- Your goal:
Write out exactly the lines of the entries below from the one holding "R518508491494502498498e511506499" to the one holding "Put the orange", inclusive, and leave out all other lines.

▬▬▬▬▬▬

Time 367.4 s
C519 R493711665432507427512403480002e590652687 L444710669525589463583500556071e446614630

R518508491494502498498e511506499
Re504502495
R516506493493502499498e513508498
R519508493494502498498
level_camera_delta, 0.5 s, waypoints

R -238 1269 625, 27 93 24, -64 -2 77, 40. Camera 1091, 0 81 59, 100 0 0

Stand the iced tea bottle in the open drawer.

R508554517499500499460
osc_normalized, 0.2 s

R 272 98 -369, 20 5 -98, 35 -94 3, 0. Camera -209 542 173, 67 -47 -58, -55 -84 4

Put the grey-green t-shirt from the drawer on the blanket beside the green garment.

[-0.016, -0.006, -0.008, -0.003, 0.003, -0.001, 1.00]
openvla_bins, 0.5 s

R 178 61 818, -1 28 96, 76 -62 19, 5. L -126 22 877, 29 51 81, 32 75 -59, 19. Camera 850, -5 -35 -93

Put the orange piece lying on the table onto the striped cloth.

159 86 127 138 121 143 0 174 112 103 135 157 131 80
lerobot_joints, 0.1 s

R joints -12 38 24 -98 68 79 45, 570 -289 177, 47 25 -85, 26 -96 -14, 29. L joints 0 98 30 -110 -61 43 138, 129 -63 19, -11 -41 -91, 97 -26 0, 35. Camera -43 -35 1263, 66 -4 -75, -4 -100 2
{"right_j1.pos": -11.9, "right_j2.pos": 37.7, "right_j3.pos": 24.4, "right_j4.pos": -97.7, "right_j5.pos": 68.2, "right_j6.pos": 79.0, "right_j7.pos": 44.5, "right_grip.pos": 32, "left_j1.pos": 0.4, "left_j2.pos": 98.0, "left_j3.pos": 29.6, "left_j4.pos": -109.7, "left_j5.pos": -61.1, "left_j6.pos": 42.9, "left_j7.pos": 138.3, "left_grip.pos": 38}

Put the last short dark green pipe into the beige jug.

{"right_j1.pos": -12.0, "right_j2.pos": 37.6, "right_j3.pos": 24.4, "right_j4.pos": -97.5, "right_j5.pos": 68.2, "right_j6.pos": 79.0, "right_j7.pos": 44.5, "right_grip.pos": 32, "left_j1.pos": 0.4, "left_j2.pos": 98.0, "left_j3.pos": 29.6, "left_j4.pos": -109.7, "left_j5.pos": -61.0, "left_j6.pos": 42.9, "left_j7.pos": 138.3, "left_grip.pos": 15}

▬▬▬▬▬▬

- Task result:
R518508491494502498498e511506499
Re504502495
R516506493493502499498e513508498
R519508493494502498498
level_camera_delta, 0.5 s, waypoints

R -238 1269 625, 27 93 24, -64 -2 77, 40. Camera 1091, 0 81 59, 100 0 0

Stand the iced tea bottle in the open drawer.

R508554517499500499460
osc_normalized, 0.2 s

R 272 98 -369, 20 5 -98, 35 -94 3, 0. Camera -209 542 173, 67 -47 -58, -55 -84 4

Put the grey-green t-shirt from the drawer on the blanket beside the green garment.

[-0.016, -0.006, -0.008, -0.003, 0.003, -0.001, 1.00]
openvla_bins, 0.5 s

R 178 61 818, -1 28 96, 76 -62 19, 5. L -126 22 877, 29 51 81, 32 75 -59, 19. Camera 850, -5 -35 -93

Put the orange piece lying on the table onto the striped cloth.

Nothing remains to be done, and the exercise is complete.